You have described children as a “public good.” Please explain this characterization and how it would change economic and social relations if it were fully acknowledged.

Children are public goods in three respects. The most concrete (and technical) respect is that most children grow up to pay taxes. Depending on the structure of public debt, and trends in labor market earnings, they are likely to pay more in taxes than is actually spent on them before they reach taxpaying age. The US Social Security system provides a specific example. It is called “pay-as-you-go” because payments by the current working age generation largely finance payments to retirees. Levels of Social Security benefits along with eligibility for Medicare (the US national health program for the elderly) are determined entirely by lifetime earnings and marital status. People who have devoted zero time or money to raising the next generation have a claim on the future tax payments of other people’s children.

Children are also public goods in the larger sense of representing a stock of human capital—a set of capabilities for future innovation, work, and care. If parents didn’t produce them at very low cost to others (parental expenditures far exceed social expenditures on children), employers would have to pay more for labor. This may not hold true in the future to the same degree if bullish projections of a robotic world materialize. But it has certainly been true in the past.

Finally, children are a more abstract form of public good: children are the future, and the future is a public good. If you love your species, you must love its children. If you hate your species, never mind.

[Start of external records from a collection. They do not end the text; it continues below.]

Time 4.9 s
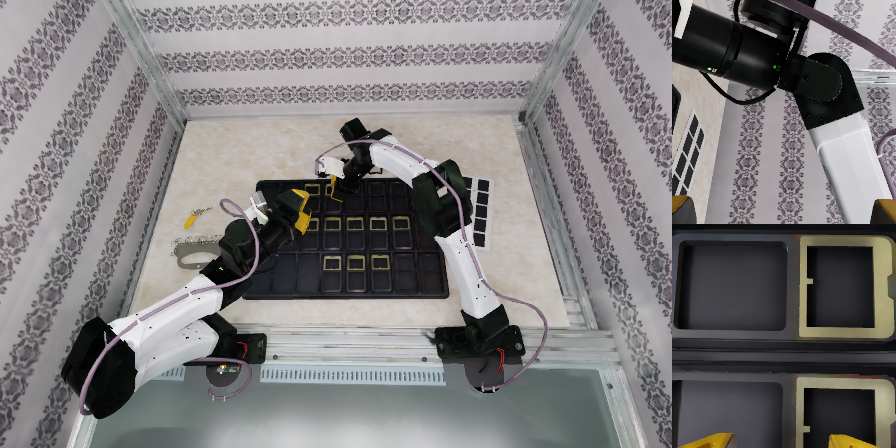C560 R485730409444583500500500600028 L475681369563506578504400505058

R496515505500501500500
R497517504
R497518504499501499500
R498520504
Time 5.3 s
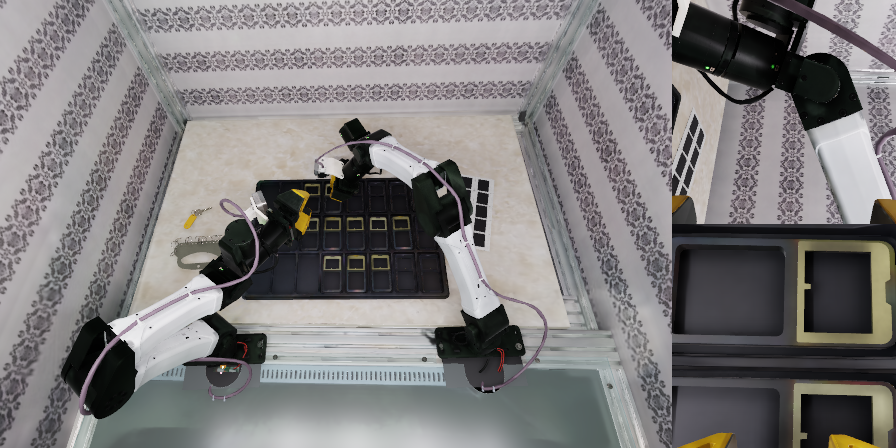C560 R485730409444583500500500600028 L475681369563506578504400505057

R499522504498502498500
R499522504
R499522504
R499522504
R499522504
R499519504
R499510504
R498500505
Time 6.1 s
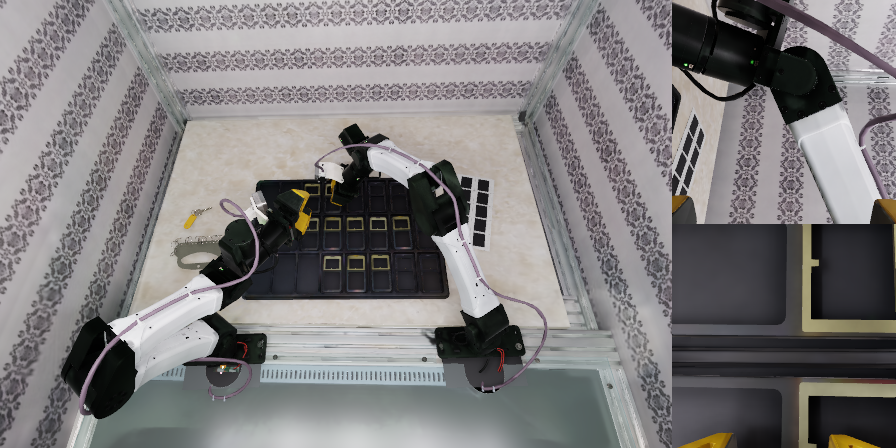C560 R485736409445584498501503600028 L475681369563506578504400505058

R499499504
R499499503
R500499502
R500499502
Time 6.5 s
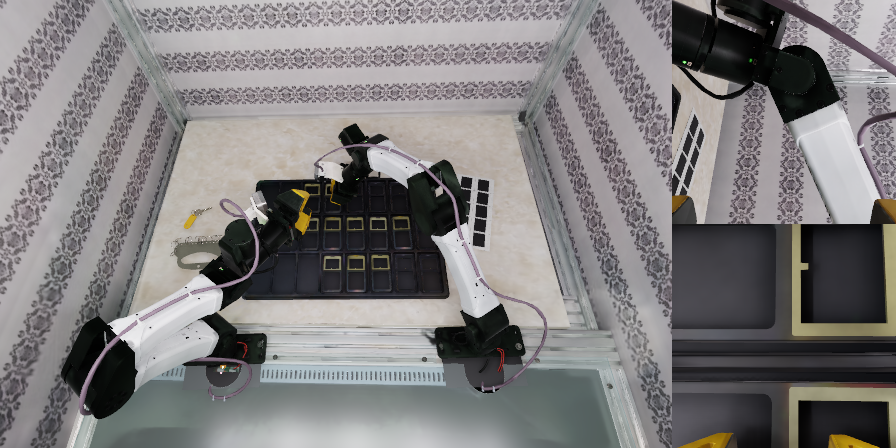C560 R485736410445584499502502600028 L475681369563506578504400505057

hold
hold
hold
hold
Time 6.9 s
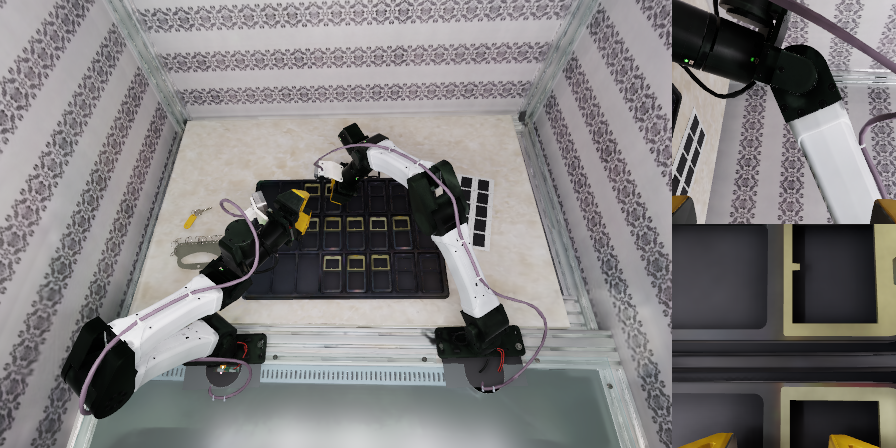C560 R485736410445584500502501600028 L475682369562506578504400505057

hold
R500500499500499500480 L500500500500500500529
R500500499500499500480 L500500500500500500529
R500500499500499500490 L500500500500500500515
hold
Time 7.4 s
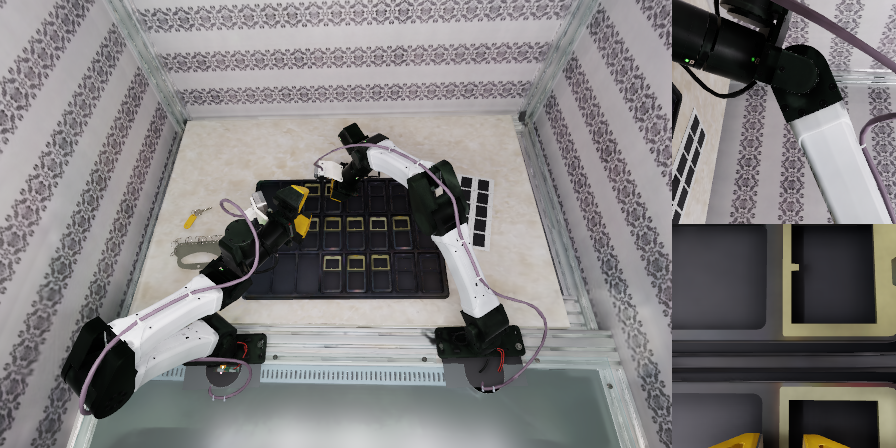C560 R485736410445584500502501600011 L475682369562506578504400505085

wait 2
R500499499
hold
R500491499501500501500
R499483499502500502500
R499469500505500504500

None of these arguments imply that grown-ups (and the elderly) are not also public goods—they too offer both implicit and unpriced benefits that cannot be reduced to bilateral market exchange. And none of these arguments address the optimal rate of population growth. On a global level, however, we would do better to continue reducing fertility rates and improve the care provided to each child.

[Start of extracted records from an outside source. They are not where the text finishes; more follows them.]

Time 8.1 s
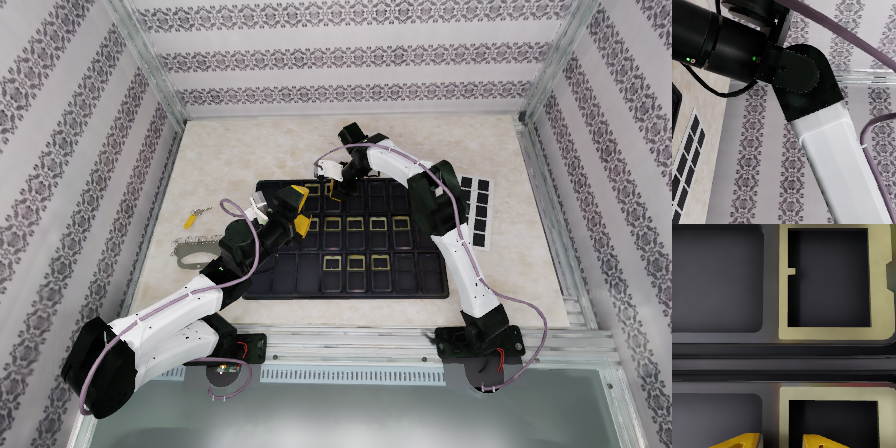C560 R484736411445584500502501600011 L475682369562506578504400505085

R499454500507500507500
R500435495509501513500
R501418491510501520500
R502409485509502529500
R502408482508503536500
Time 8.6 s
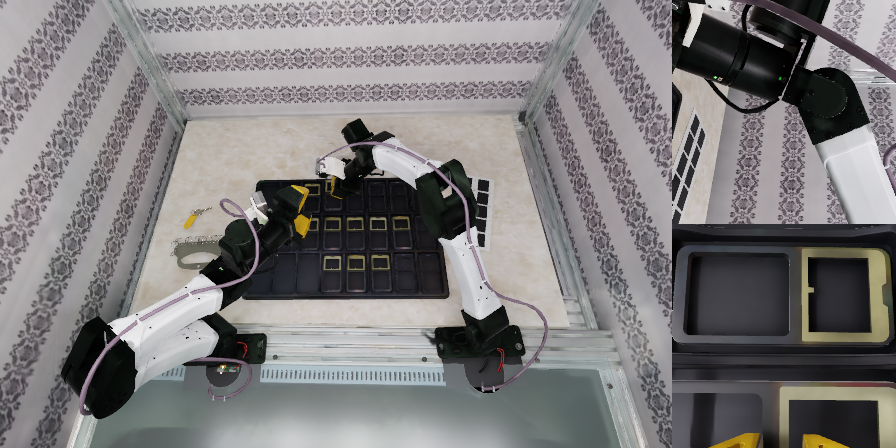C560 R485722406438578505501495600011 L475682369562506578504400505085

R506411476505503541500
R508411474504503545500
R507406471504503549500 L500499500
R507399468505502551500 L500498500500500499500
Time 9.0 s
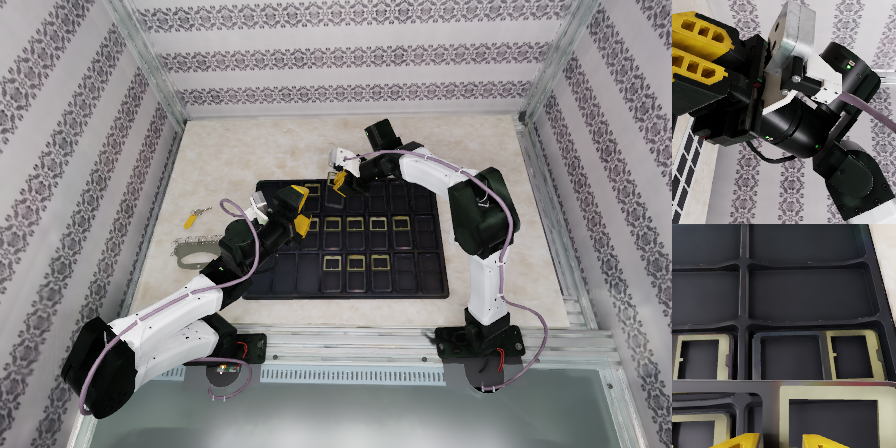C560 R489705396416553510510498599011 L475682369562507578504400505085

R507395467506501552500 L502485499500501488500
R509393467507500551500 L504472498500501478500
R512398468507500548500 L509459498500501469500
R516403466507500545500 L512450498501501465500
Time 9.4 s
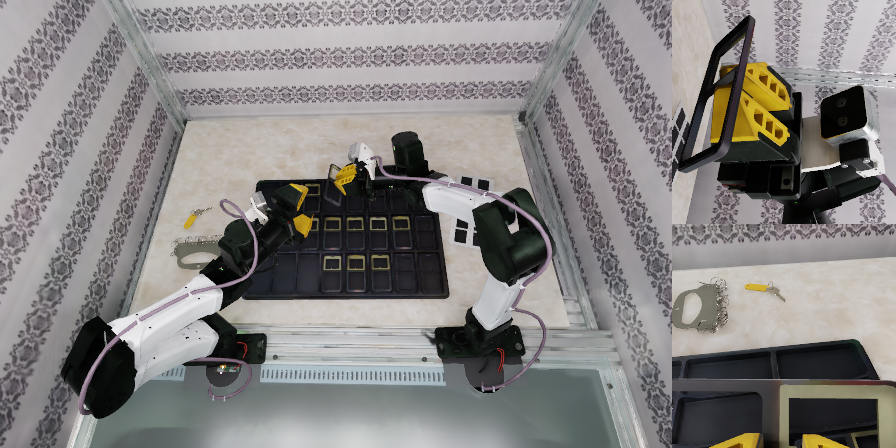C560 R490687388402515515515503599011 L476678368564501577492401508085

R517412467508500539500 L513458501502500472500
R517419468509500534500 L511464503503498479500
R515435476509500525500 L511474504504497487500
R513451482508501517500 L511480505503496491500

How will aging populations in the US, Europe, Japan, and China affect the economics of caring?

They will raise the costs of care and disrupt existing systems of intergenerational transfer, hence increasing distributional conflict on the national and international level. This is already happening. Many public pension systems were put in place when the size of the younger generation was increasing relative to the older. That trend has reversed itself.

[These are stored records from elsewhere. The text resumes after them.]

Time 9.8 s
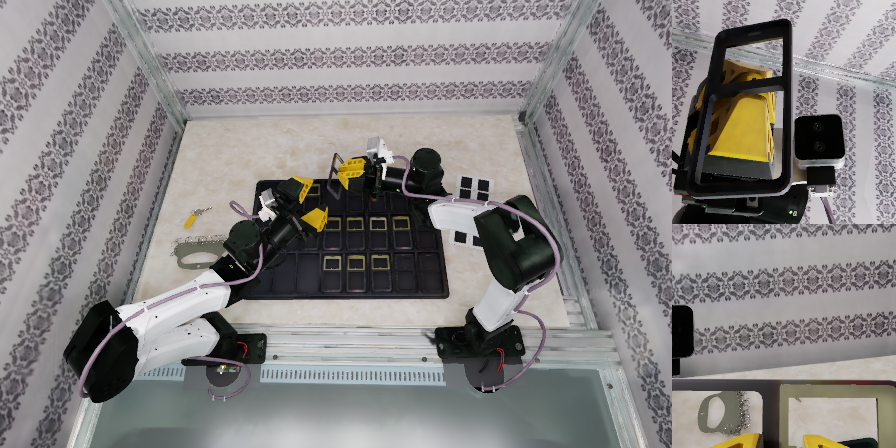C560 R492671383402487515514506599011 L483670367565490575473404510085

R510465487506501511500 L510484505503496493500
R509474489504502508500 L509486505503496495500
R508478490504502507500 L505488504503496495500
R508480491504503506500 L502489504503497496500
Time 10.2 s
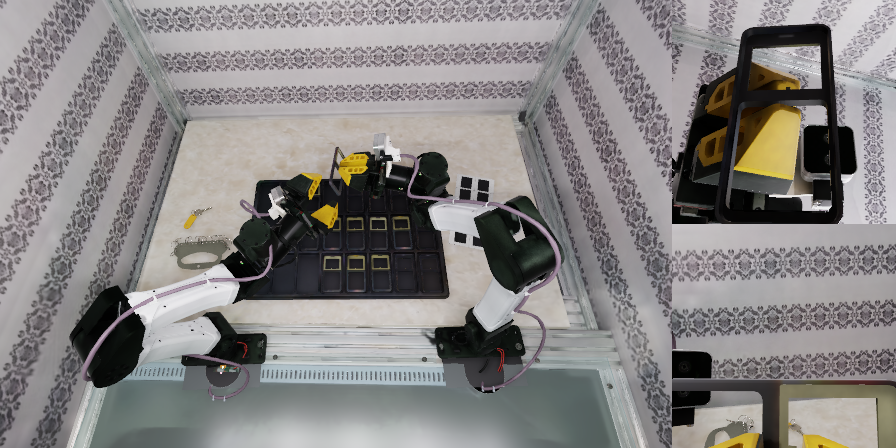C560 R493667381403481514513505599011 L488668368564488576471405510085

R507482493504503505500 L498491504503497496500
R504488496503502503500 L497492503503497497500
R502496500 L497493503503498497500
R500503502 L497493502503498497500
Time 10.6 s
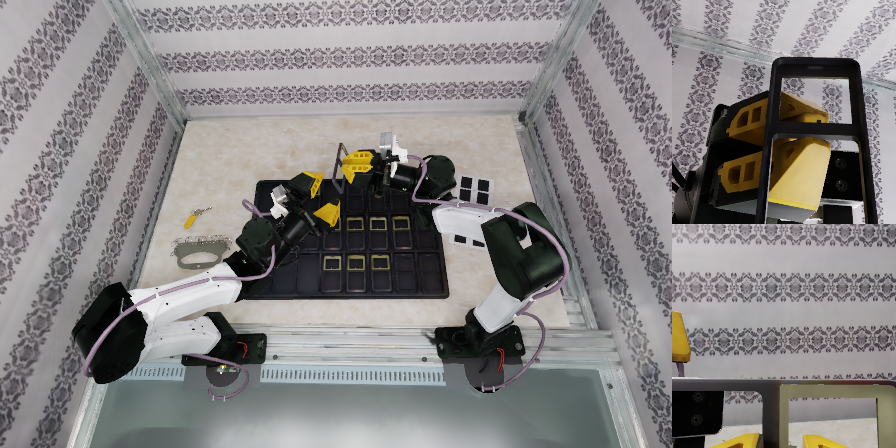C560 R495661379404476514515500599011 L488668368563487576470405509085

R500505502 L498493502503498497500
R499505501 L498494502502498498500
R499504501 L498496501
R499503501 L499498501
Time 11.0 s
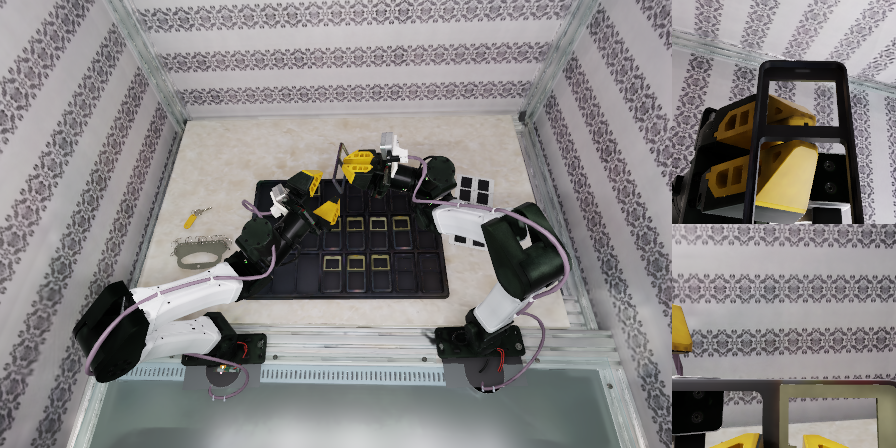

Global fertility decline initially generated a kind of “demographic dividend” because time and money devoted to children could be reallocated to other purposes. Now, the burden of caring for a growing elder population prey to chronic health problems looms large.

What would be the key attributes of a caring economy in full fruition? To what extent would it align with a Great Transition society rooted in solidarity, well-being, and ecological resilience?

A well-designed social insurance system would reduce the private costs and risks of caring for dependents and distribute these more equitably between women and men, parents and non-parents, rich and poor, regardless of national citizenship. It would also encourage gender-egalitarian commitments to families and communities on a smaller scale.

Unfortunately, we don’t have good models of international democracy or collaboration in either the social or the ecological arena. But surely any Great Transition must address huge global inequalities in life expectancy, living standards, and environmental degradation.

I can’t even begin to describe the principal barriers or prospects for building such a system. What I do know is that it will require careful thinking about the political economy of gender and care.


1. Joseph Stiglitz, Amartya Sen, and Jean-Paul Fitoussi, Report by the Commission on the Measurement of Economic Performance and Social Progress (Paris: National Institute of Statistics and Economic Studies, 2009).


Nancy Folbre, a feminist theorist and political economist, is Professor Emerita at the University of Massachusetts Amherst. She is the author of several well-known books, including Greed, Lust and Gender: A History of Economic Ideas; The Invisible Heart: Economics and Family Values; and Valuing Children: Rethinking the Economics of the Family.